Theory of peak coalescence in Fourier transform ion cyclotron resonance mass spectrometry

Abstract

Peak coalescence, i.e. the merging of two close peaks in a Fourier transform ion cyclotron resonance (FTICR) mass spectrum at a high number of ions, plays an important role in various FTICR experiments. In order to describe the coalescence phenomenon we would like to propose a new theory of motion for ion clouds with close mass-to-charge ratios, driven by a uniform magnetic field and Coulomb interactions between the clouds. We describe the motion of the ion clouds in terms of their averaged drift motion in crossed magnetic and electric fields. The ion clouds are considered to be of constant size and their motion is studied in two dimensions. The theory deals with the first-order approximation of the equations of motion in relation to dm/m, where dm is the mass difference and m is the mass of a single ion.
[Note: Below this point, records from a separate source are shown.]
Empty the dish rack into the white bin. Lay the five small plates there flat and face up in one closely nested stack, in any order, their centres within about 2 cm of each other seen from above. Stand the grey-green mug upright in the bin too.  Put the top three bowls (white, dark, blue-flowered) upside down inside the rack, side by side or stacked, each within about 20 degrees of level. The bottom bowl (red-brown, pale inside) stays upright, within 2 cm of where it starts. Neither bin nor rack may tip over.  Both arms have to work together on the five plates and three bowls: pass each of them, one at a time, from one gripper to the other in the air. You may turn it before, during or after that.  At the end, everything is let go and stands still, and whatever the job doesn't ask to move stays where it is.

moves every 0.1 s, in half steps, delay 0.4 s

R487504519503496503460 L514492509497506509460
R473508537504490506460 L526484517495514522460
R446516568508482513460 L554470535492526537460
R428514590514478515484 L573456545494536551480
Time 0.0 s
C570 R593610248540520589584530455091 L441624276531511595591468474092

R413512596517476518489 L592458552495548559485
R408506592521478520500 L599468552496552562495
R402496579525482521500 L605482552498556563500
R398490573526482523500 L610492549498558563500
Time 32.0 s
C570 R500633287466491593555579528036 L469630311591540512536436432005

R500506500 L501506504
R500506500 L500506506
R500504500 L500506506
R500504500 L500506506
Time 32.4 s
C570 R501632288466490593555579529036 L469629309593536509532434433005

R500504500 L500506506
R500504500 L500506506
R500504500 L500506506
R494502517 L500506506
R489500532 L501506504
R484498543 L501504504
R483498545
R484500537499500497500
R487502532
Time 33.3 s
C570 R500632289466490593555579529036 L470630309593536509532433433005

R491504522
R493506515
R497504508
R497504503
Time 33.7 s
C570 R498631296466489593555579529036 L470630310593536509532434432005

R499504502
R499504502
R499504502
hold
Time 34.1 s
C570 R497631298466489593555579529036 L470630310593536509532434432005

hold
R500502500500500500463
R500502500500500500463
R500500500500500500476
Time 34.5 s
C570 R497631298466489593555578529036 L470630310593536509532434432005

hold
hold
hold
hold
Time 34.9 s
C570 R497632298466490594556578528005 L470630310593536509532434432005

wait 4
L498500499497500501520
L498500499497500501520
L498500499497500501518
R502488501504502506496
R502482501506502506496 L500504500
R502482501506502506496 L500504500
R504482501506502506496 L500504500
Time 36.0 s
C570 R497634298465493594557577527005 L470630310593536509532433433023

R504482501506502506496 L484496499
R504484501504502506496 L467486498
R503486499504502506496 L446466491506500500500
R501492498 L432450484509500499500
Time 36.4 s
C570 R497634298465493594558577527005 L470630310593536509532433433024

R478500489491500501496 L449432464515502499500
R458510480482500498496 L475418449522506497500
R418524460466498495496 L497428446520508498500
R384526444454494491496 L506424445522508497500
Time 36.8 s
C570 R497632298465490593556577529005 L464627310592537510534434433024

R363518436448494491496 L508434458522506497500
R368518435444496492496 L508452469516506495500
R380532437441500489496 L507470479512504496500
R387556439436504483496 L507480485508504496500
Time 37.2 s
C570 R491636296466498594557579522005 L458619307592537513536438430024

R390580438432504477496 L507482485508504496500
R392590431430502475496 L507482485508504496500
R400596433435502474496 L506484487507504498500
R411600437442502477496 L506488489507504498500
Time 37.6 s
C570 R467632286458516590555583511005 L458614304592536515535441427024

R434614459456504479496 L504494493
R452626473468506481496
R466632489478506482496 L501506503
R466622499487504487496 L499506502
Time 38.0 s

The analysis was done for an arbitrary inter-cloud interaction potential, which makes it possible to analyze finite-size ion clouds of any shape. The final analytical expression for the condition of the onset of coalescence is found for the case of uniformly charged spheres. An algorithm for finding this condition for an arbitrary interaction potential is proposed. The critical number of ions for the peak coalescence to take place is shown to depend quadratically on the magnetic field strength and to be proportional to the cyclotron radius and inversely proportional to the ion masses.